I’ll be writing more about this shortly, but my main national security concerns reflect my belief that a world in which China has taken the military and especially technological need may not directly threaten U.S. security. But it will surely be a world in which America will become far less able to defend its interest in keeping the Western Hemisphere free of excessive foreign influence, a la the Monroe Doctrine, and in which American national finances and living standards will erode alarmingly.

The question remains, however, of whether a Bolton-less administration’s foreign policy will tilt significantly further toward America First-ism. President Trump remains mercurial enough to make any such forecasting hazardous.

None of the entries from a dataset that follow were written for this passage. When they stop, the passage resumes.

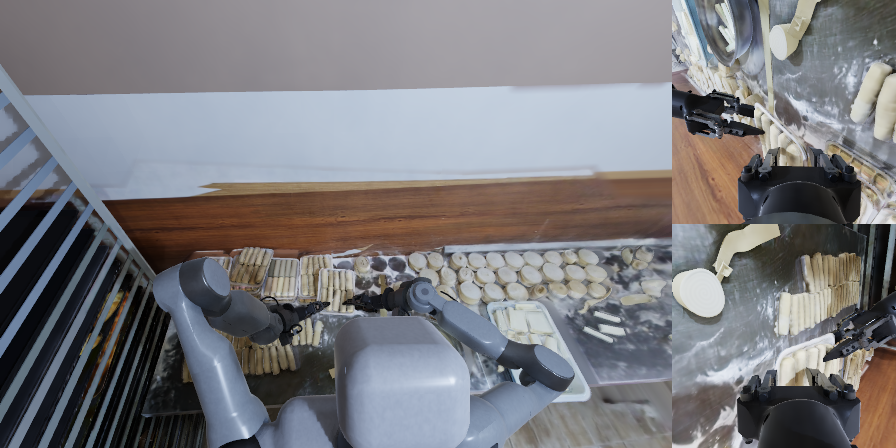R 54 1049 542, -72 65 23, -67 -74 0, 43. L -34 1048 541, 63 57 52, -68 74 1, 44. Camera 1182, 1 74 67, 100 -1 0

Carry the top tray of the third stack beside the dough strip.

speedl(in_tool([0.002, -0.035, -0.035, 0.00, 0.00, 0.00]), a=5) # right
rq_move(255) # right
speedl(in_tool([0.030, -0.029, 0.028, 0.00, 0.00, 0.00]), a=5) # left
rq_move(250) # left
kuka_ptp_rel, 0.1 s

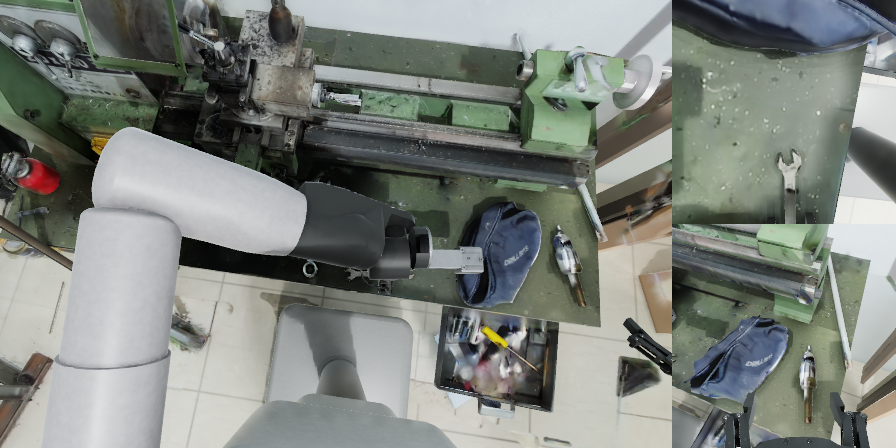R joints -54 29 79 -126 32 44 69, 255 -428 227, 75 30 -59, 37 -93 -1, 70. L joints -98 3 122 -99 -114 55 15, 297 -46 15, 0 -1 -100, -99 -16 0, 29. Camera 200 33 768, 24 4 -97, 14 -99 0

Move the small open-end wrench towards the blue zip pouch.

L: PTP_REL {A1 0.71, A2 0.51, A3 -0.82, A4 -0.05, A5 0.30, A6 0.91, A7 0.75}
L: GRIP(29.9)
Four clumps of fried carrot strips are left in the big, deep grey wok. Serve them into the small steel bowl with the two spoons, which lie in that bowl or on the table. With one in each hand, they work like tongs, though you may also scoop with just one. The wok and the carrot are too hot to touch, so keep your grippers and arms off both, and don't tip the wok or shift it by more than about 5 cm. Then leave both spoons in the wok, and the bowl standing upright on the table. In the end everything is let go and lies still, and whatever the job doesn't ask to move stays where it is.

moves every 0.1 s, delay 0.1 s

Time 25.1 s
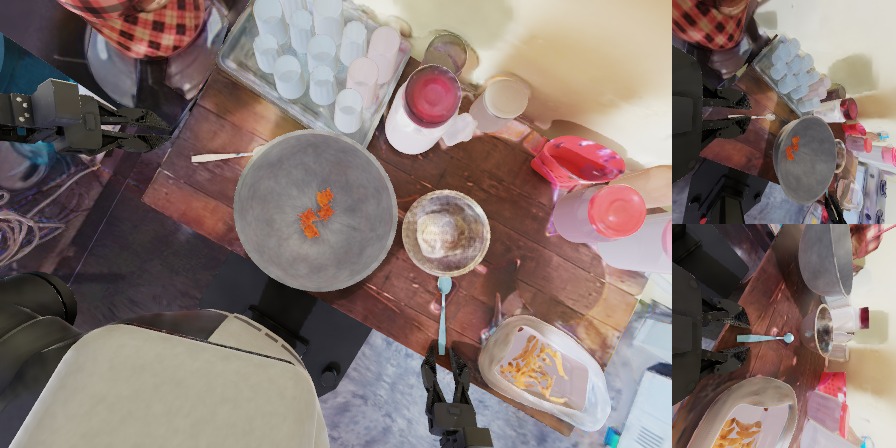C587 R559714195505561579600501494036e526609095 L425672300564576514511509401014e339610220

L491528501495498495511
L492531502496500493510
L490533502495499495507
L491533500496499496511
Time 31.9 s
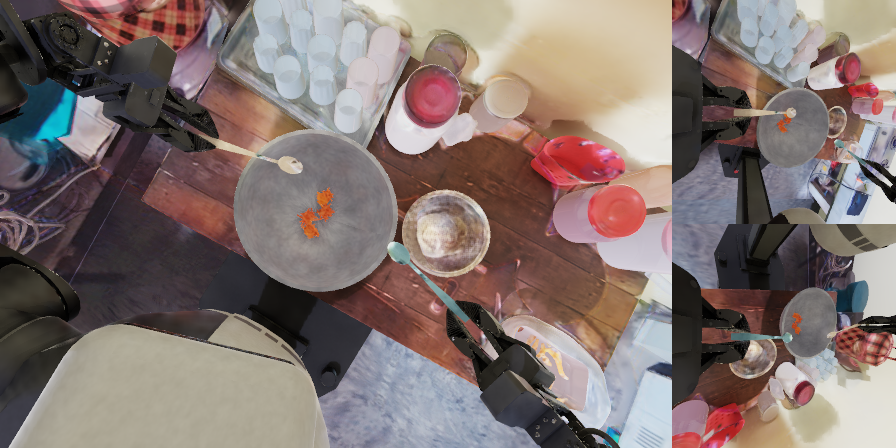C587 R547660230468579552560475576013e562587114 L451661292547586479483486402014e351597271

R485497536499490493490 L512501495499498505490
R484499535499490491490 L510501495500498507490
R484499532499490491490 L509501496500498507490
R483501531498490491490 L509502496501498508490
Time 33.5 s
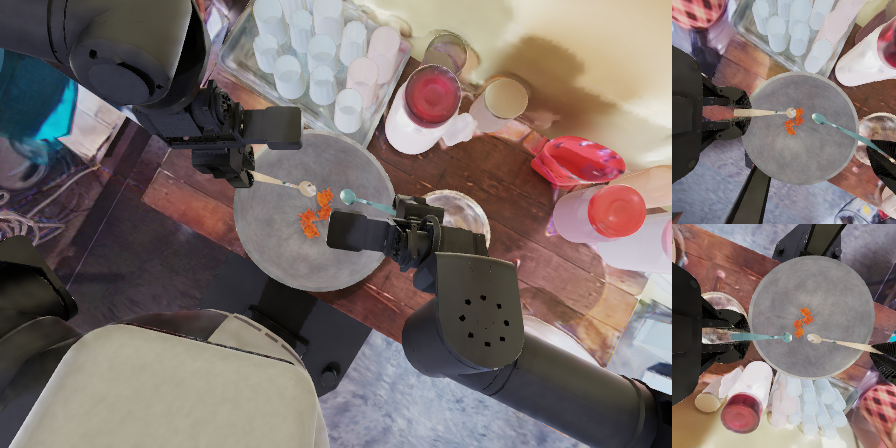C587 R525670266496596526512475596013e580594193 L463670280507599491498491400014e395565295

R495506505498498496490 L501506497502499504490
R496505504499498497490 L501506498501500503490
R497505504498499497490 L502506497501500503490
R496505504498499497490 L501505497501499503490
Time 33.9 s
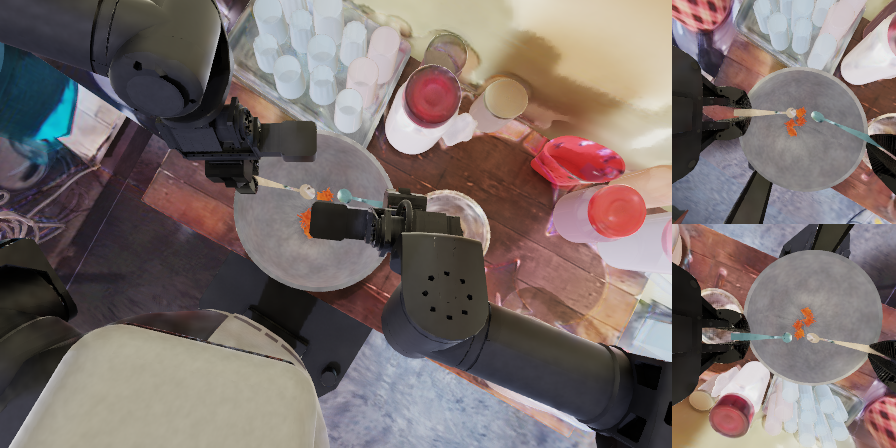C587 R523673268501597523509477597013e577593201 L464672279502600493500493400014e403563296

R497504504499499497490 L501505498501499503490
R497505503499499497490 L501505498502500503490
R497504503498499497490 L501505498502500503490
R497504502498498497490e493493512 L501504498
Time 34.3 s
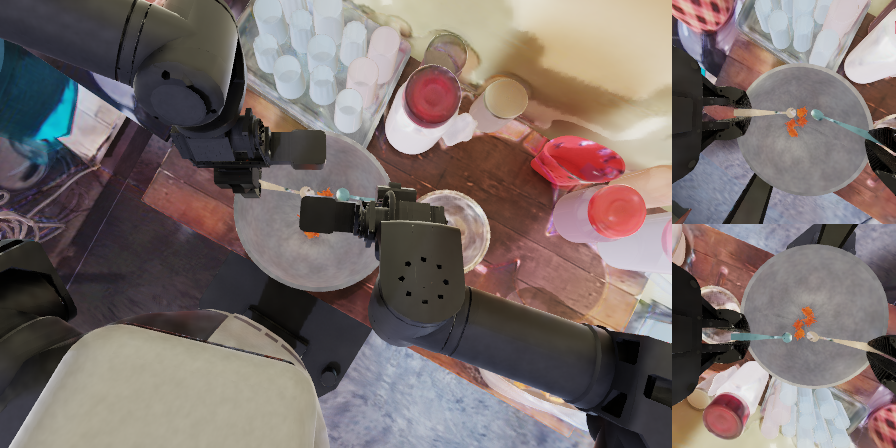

And even if he wasn’t, strategic transitions can be so disruptive, and create such short-term costs and even risks, that they’re bound to take place more unevenly than bloggers and think tankers and other scribblers would like to see.

But I see a case for modest optimism: Just as the end of Trump-Russia scandal-mongering and consequent impeachment threat has greatly reduced the President’s need to court the orthodox Republicans and overall conservative community that remain so influential in and with Congress in particular, and throw them some big bones on domestic policy (e.g., prioritizing cutting taxes and ending Obamacare), it’s greatly reduced his need to cater to the legacy Republicans and conservatives on foreign policy.

Not that Mr. Trump has shown many signs of shifting his domestic priorities yet. But I’m still hoping that he learns the (screamingly obvious) lessons of the Republicans’ 2018 midterms losses (e.g., don’t try to take an entitlement like Obamacare away from Americans until you’re sure you can replace it with something better; don’t endorse racist sexual predators like Alabama Republican Senatorial candidate Roy Moore simply for partisan reasons). It’s still entirely possible that the growing dangers of his remaining globalist policies will start teaching the President similar lessons on the foreign policy front.